La candidature de la Ville de Grenoble à l'organisation des Jeux Olympiques me parait un électrochoc indispensable pour replacer chacun dans un esprit offensif qui donne un sens au progrès et à l'avenir. Cette candidature ne concerne pas les moyens à déployer pour choisir des pistes de skis, la localisation de tremplins ou des lieux de patinage artistique. Pour moi, cette candidature, c'est un projet collectif d'avenir dont les Jeux d'hiver sont une vitrine mais dont l'universalité du message olympique s'appliquera à tous les domaines de la vie collective. Je m'engage à agir dans cet objectif et à apporter ma contribution à tout projet qui oeuvrera efficacement dans ce sens. Parce que l'enjeu est celui de tous, il doit être construit avec l'avis de tous.
J'ai donc décidé la mise en place d'un wiki, procédure moderne d'une « e-démocratie sans frontière ». Dès ce jour, un texte de base est ouvert à la réflexion de chacun. C'est un projet de discussion pour que chacun exprime sa vision du Grenoble d'aujourd'hui et de demain. A l'issue de cette consultation, je publierai le projet qui recueille l'accord des Grenoblois. Quand je parle de « Grenoblois », c'est par facilité, pour appeler à réfléchir l'ensemble des habitants d'une large agglomération grenobloise. Il n'y a pas encore de « nom de baptême » pour parler en même temps des habitants de Grenoble, de ceux de Meylan, de ceux de Corenc, de Sassenage, de Seyssins, de St Martin d'Hères, d'Echirolles, de Pont de Claix… Au-delà de leur appartenance municipale directe, ils se savent et ils se revendiquent Grenoblois parce que Grenoble est le point commun de leur communauté de vie.

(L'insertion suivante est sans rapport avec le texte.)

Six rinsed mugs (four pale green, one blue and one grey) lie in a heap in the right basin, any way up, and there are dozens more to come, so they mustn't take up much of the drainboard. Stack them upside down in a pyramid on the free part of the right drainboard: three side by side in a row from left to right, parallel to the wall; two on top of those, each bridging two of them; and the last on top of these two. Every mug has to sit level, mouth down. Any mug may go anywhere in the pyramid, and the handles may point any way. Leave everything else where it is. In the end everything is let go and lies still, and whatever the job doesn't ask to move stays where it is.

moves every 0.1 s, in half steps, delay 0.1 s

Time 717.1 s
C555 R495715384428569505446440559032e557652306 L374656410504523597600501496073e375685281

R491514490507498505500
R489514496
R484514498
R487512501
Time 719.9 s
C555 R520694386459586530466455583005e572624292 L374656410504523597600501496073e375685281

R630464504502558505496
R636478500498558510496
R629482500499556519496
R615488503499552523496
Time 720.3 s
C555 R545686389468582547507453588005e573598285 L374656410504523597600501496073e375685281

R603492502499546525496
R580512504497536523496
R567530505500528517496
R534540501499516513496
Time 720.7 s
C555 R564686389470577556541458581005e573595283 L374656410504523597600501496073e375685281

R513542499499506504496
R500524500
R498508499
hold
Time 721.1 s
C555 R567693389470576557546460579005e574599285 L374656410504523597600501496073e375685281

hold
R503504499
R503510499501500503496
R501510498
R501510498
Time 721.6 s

Ce « grand Grenoble » doit retrouver le sens du dialogue comme celui des perspectives positives ambitieuses. Ces perspectives sont le seul chemin pour l'amélioration du cadre de vie quotidien de chacun. Je les appelle à reconstruire des projets de vainqueurs et à mettre l'échec au vestiaire. Je les remercie par avance pour leur nouvelle contribution à cette action commune innovante comme c'était le cas hier de la procédure de référendum tramway. Leur ville a besoin de leurs idées, de leur souffle pour trouver un indispensable nouvel élan ».